Kriminalität
Angst vor dem rechtsfreien Raum
Der Tatort Internet wird immer größer. 165.720 Straftaten wurden nach Angaben des Bundeskriminalamts (BKA) im Jahr 2006 erfasst. Davon entfielen 80 Prozent auf Betrugsdelikte. Dies bedeute eine Zunahme um 40,4 Prozent, erklärte BKA-Präsident Jörg Ziercke bei der diesjährigen BKA-Herbsttagung vom 20. bis 22. November. Angesichts dieser Entwicklung unterstrichen Bundesinnenminister Wolfgang Schäuble (CDU) und Ziercke ihre Forderung nach der Einführung von Online-Durchsuchungen.
"Wir dürfen nicht zulassen, dass sich im Internet ein rechtsfreier Raum entwickelt, der sich dem Rechtsstaat entzieht", so Schäuble. Egal ob Wirtschaftskriminalität, Kinderpornographie oder Terrorismus: Das Netz bietet dank technischer Innovationssprünge, Kryptisierung und Anonymisierung für alle Kriminalitätsarten eine flexible und sichere Plattform. Den technologischen Fortschritt, den die Täterseite längst vollzogen habe, müsse die Polizei so schnell wie möglich nachholen, so Ziercke: "Wir brauchen eine Kriminalistik der digitalen Welt." Auch der islamistische Terrorismus hat das World Wide Web längst für sich entdeckt. Hamas, Al-Qaida, Hisbollah, PKK, Leuchtender Pfad: "Alle sind online", so Gabriel Weimann, Professor für Kommunikation an der Universität Haifa. Weimanns Institut analysiert seit neun Jahren die einschlägigen Webseiten. Zwölf waren es 1998, im Jahr 2003 schon 2.650. Mittlerweile sind es 5.860 Seiten, die Terroristen für Propaganda, Rekrutierung und Ausbildung des Nachwuchses und die Akquise von Geld nutzen.

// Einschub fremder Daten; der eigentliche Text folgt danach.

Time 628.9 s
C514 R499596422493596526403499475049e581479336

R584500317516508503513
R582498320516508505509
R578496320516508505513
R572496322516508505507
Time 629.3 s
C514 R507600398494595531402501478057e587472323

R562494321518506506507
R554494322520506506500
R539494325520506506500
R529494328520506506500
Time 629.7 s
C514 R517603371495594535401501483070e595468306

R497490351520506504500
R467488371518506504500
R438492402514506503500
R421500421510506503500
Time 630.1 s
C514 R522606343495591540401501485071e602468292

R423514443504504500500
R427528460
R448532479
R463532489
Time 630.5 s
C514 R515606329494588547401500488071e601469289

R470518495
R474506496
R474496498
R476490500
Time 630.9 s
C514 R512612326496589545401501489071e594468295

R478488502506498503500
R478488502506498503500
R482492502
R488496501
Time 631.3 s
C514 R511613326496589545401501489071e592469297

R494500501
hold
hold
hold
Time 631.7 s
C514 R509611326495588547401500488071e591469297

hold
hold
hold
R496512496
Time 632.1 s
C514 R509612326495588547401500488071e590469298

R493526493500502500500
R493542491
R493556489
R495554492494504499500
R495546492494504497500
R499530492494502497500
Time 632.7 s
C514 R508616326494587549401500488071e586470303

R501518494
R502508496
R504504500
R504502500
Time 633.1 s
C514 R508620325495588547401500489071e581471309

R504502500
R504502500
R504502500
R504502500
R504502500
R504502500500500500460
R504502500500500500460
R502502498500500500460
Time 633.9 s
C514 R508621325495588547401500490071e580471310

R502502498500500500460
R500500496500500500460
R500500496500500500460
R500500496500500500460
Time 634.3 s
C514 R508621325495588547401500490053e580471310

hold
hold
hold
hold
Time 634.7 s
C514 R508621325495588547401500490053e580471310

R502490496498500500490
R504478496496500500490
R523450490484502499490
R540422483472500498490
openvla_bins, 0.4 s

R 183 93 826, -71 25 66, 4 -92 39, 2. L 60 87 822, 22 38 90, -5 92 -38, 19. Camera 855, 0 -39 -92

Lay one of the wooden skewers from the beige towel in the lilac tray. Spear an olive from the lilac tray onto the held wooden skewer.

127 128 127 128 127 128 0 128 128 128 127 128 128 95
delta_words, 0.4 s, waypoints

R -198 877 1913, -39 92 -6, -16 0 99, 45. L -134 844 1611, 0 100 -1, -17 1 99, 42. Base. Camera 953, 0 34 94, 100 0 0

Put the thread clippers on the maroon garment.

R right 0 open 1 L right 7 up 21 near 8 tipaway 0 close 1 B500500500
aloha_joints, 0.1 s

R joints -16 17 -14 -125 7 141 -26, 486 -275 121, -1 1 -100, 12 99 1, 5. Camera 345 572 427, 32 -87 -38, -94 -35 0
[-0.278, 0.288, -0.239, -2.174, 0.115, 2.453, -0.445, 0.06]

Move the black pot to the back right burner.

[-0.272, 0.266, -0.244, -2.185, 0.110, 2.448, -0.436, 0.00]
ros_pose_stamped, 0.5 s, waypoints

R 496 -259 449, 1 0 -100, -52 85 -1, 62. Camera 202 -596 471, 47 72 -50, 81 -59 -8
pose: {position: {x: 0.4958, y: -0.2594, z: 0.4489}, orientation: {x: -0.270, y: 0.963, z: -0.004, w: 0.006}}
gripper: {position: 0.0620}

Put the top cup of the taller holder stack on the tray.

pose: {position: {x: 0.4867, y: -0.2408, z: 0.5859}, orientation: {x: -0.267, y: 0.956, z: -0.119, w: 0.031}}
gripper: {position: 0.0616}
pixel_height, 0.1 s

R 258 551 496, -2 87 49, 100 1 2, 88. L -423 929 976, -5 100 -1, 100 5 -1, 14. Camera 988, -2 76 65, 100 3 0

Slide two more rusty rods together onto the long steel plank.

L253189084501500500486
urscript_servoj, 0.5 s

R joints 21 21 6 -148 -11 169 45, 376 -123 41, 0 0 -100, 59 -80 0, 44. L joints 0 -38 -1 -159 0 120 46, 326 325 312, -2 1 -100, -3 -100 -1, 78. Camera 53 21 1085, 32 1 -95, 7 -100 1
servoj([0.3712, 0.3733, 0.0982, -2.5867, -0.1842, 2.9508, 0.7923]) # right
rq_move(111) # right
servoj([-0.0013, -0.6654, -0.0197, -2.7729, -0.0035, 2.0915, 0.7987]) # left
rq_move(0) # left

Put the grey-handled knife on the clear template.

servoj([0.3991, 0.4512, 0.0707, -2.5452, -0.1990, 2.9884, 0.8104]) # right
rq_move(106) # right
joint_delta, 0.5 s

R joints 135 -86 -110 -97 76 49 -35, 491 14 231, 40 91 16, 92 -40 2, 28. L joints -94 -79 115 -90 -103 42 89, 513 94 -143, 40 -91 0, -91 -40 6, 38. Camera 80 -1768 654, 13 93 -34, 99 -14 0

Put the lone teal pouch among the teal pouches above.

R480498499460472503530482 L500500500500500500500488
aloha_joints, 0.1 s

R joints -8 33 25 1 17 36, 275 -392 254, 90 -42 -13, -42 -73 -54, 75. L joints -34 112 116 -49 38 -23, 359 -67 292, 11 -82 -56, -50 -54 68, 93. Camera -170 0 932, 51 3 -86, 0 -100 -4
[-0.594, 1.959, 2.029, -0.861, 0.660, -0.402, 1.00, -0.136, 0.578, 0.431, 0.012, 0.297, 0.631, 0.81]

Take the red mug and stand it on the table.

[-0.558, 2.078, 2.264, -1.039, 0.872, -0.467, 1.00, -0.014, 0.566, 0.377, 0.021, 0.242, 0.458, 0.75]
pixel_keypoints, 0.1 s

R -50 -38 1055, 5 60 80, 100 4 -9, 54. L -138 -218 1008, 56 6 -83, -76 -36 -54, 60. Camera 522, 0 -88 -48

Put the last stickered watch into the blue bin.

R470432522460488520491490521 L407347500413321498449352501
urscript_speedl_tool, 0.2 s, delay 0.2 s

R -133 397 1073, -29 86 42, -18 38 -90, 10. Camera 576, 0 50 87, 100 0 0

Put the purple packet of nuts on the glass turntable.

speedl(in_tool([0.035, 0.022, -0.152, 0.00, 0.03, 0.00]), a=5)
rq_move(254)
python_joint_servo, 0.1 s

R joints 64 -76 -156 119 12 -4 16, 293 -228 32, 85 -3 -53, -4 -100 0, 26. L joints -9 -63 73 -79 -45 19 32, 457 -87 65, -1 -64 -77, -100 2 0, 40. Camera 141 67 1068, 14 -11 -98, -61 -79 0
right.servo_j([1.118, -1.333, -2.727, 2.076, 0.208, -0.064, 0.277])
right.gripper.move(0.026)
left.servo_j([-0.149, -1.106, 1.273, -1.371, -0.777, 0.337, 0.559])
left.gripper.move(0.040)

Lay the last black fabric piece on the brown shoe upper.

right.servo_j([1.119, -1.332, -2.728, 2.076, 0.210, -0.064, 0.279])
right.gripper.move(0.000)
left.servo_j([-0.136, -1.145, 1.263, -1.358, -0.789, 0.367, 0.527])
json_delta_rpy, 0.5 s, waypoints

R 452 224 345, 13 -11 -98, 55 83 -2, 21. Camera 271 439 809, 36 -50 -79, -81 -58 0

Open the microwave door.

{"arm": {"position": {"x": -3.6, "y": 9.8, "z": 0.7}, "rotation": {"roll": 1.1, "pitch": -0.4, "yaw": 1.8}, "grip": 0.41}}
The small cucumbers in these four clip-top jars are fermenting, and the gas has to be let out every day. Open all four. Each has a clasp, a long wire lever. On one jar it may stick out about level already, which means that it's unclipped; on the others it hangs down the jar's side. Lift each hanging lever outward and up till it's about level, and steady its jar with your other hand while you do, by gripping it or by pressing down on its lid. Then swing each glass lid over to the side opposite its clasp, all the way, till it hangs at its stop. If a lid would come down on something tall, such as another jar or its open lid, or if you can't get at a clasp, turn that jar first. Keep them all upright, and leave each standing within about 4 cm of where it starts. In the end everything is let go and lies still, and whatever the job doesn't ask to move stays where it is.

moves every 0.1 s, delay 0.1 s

Al-Qaida etwa nutze das Netz nach dem fast vollständigen Verlust der physischen Basis durch den Afghanistankrieg als Fernuniversität und virtuelles Trainingscamp, beobachtet Yassin Musharbash, Redakteur bei "Spiegel-Online". Alles terroristisch nutzbare Wissen von den Grundlagen der Sprengstoffphysik über Anleitungen für den Ausbau von Terrorzellen bis hin zur Organisation von Entführungen sei im Cyberspace verfügbar. Für Schäuble ist das Internet zum "Leitmedium des heiligen Krieges gegen die westliche Welt" geworden.
Zu den Antworten darauf zählt für ihn die Online-Durchsuchung: "Es geht nicht darum, mit Kanonen auf Spatzen zu schießen, sondern um die Ultima Ratio der Terrorismusabwehr."